Meskipun sebagian besar umat Kristen di Gaza menganut agama Ortodoks Yunani, sejumlah kecil orang beribadah di Catholic Holy Family Church (Gereja Keluarga Kudus Katolik) dan Gaza Baptist Church (Gereja Baptis Gaza).
Advertisement
Hidup dalam Kepungan
Setelah serangan gereja pada hari Sabtu 16 Desember, diplomat top Italia Antonio Tajani mengeluarkan "permohonan yang tulus kepada pemerintah dan tentara Israel untuk melindungi tempat ibadah Kristen".
"Itu bukanlah tempat persembunyian teroris Hamas," kata Antonio Tajani di X.
Di bawah pemboman Israel baru-baru ini, umat Kristen dan Muslim sama-sama mencari perlindungan di beberapa gereja di Gaza seperti Saint Porphyrius.
Namun setelah gereja itu dibom, mereka semua pindah ke Gereja Keluarga Kudus terdekat, yang terletak 400 meter (1.300 kaki) jauhnya, yang kini juga telah dibom.
Israel mengatakan sedang menyelidiki apa yang terjadi di gereja Keluarga Kudus pada hari Sabtu (16/12).
Namun karena hidup di bawah pengepungan, umat Kristiani di Gaza membuktikan semangat solidaritas yang telah menyatukan iman dalam perjuangan mereka untuk bertahan hidup dan impian mereka untuk kebebasan.
“Kami semua adalah warga Palestina. Kami tinggal di kota yang sama, dengan penderitaan yang sama," kata Kamel Ayyad, juru bicara Gereja Saint Porphyrius.
"Kita semua dikepung dan kita semua sama.”
Pernyataan Kardinal Vincent Nichols tentang Paroki Keluarga Kudus di Gaza
Kardinal Vincent Nichols kemudian mengeluarkan pernyataan mengenai pembunuhan di kompleks Gereja Paroki Katolik Keluarga Kudus di Kota Gaza:
"Saya patah hati atas informasi yang diberikan oleh Kardinal Pizzaballa, Patriark Latin Yerusalem, tentang pembunuhan di kompleks Gereja Paroki Katolik Keluarga Kudus di Kota Gaza. Saya segera mengirim pesan kepada Yang Mulia, mengungkapkan kengerian saya atas peristiwa ini dan meyakinkan dia akan doa umat Katolik di Inggris dan Wales."

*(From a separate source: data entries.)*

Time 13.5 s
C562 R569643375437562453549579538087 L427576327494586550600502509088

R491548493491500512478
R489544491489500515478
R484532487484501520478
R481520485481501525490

"Saya sudah dua kali diterima dengan hangat di paroki ini oleh umatnya. Mereka adalah komunitas iman yang luar biasa dan pelayanan tulus kepada tetangga mereka. Bersama dengan para Religious Sisters yang berdedikasi, mereka terus memberikan perlindungan dan makanan kepada banyak orang selama minggu-minggu peperangan ini. Mereka adalah kaum yang mendambakan perdamaian."
"Informasi yang diberikan oleh Kardinal, memberikan gambaran pembunuhan yang tampaknya disengaja dan tidak berperasaan oleh tentara IDF terhadap warga sipil yang tidak bersalah: seorang wanita tua dan putrinya di halaman sebuah gereja. Pembunuhan ini harus dihentikan. Hal ini tidak akan pernah bisa dibenarkan."
"Saya meminta semua orang yang beriman dan berkehendak baik untuk terus berdoa agar konflik ini diakhiri oleh semua pihak."